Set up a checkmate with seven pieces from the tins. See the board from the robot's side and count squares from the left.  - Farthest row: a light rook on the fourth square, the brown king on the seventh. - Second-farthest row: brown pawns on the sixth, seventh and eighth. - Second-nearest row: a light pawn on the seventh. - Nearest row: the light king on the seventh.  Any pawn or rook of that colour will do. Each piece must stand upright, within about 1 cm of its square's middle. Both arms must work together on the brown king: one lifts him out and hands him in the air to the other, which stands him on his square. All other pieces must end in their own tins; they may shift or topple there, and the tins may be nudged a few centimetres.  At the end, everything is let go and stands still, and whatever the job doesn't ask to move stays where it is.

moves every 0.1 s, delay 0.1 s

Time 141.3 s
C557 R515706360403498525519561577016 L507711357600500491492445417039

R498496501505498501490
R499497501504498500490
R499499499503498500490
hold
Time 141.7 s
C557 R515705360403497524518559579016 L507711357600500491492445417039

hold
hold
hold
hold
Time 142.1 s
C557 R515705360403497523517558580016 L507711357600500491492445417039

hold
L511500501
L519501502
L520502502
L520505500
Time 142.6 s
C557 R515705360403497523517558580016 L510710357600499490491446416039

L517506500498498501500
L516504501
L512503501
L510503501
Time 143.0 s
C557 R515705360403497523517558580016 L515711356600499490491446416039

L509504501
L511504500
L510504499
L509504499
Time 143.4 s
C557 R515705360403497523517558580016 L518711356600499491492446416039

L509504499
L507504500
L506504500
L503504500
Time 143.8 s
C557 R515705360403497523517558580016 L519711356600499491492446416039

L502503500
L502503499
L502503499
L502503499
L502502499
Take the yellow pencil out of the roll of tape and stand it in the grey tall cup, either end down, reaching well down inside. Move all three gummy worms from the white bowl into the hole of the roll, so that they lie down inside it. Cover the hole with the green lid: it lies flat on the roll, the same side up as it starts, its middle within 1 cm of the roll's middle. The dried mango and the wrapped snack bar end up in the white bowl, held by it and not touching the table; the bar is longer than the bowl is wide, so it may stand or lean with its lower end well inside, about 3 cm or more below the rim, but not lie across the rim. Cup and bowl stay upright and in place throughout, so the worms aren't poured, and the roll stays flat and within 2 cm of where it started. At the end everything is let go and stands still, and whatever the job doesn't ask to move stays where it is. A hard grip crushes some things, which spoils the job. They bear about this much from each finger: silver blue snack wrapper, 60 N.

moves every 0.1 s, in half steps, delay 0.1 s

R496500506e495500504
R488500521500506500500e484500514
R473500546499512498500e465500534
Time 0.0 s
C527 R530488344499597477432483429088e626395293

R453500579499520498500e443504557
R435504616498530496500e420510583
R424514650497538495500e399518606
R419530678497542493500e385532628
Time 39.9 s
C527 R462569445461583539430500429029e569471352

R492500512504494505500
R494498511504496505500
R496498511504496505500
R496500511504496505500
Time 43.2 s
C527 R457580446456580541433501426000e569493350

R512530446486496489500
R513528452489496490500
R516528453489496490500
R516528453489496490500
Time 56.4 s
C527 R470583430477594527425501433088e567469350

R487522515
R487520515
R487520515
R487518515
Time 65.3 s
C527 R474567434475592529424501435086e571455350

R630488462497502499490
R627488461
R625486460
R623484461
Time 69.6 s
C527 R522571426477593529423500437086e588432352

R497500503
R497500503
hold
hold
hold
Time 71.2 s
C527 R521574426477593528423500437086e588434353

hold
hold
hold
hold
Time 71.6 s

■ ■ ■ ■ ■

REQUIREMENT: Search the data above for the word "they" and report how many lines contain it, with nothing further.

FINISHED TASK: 2